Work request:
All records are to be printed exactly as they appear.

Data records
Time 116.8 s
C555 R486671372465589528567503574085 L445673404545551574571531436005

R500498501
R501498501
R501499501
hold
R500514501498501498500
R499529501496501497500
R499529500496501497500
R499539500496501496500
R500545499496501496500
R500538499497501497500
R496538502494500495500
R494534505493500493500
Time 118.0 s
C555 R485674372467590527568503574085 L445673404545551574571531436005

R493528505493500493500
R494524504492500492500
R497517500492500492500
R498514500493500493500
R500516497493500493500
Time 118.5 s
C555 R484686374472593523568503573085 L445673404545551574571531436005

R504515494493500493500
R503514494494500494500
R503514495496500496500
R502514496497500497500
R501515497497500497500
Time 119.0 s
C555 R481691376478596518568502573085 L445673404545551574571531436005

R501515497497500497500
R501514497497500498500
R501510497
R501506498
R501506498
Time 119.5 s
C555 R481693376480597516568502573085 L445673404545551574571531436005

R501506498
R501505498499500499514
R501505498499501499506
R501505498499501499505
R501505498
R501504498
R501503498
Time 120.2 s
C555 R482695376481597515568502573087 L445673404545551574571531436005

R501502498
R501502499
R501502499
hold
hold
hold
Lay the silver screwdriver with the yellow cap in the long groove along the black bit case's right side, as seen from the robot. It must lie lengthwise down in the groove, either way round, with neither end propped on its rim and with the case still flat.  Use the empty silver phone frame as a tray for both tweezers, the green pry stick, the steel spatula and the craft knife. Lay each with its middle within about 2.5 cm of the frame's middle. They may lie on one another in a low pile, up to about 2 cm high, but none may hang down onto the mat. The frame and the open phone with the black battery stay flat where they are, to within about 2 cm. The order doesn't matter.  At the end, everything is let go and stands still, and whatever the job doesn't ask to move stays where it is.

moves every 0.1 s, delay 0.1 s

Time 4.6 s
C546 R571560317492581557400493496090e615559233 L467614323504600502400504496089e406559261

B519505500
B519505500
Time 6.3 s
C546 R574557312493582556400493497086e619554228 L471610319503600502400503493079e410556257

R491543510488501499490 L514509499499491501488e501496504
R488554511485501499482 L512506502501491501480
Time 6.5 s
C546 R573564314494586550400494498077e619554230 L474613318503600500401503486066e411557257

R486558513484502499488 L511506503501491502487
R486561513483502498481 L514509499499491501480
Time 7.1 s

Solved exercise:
Time 116.8 s
C555 R486671372465589528567503574085 L445673404545551574571531436005

R500498501
R501498501
R501499501
hold
R500514501498501498500
R499529501496501497500
R499529500496501497500
R499539500496501496500
R500545499496501496500
R500538499497501497500
R496538502494500495500
R494534505493500493500
Time 118.0 s
C555 R485674372467590527568503574085 L445673404545551574571531436005

R493528505493500493500
R494524504492500492500
R497517500492500492500
R498514500493500493500
R500516497493500493500
Time 118.5 s
C555 R484686374472593523568503573085 L445673404545551574571531436005

R504515494493500493500
R503514494494500494500
R503514495496500496500
R502514496497500497500
R501515497497500497500
Time 119.0 s
C555 R481691376478596518568502573085 L445673404545551574571531436005

R501515497497500497500
R501514497497500498500
R501510497
R501506498
R501506498
Time 119.5 s
C555 R481693376480597516568502573085 L445673404545551574571531436005

R501506498
R501505498499500499514
R501505498499501499506
R501505498499501499505
R501505498
R501504498
R501503498
Time 120.2 s
C555 R482695376481597515568502573087 L445673404545551574571531436005

R501502498
R501502499
R501502499
hold
hold
hold
Lay the silver screwdriver with the yellow cap in the long groove along the black bit case's right side, as seen from the robot. It must lie lengthwise down in the groove, either way round, with neither end propped on its rim and with the case still flat.  Use the empty silver phone frame as a tray for both tweezers, the green pry stick, the steel spatula and the craft knife. Lay each with its middle within about 2.5 cm of the frame's middle. They may lie on one another in a low pile, up to about 2 cm high, but none may hang down onto the mat. The frame and the open phone with the black battery stay flat where they are, to within about 2 cm. The order doesn't matter.  At the end, everything is let go and stands still, and whatever the job doesn't ask to move stays where it is.

moves every 0.1 s, delay 0.1 s

Time 4.6 s
C546 R571560317492581557400493496090e615559233 L467614323504600502400504496089e406559261

B519505500
B519505500
Time 6.3 s
C546 R574557312493582556400493497086e619554228 L471610319503600502400503493079e410556257

R491543510488501499490 L514509499499491501488e501496504
R488554511485501499482 L512506502501491501480
Time 6.5 s
C546 R573564314494586550400494498077e619554230 L474613318503600500401503486066e411557257

R486558513484502499488 L511506503501491502487
R486561513483502498481 L514509499499491501480
Time 7.1 s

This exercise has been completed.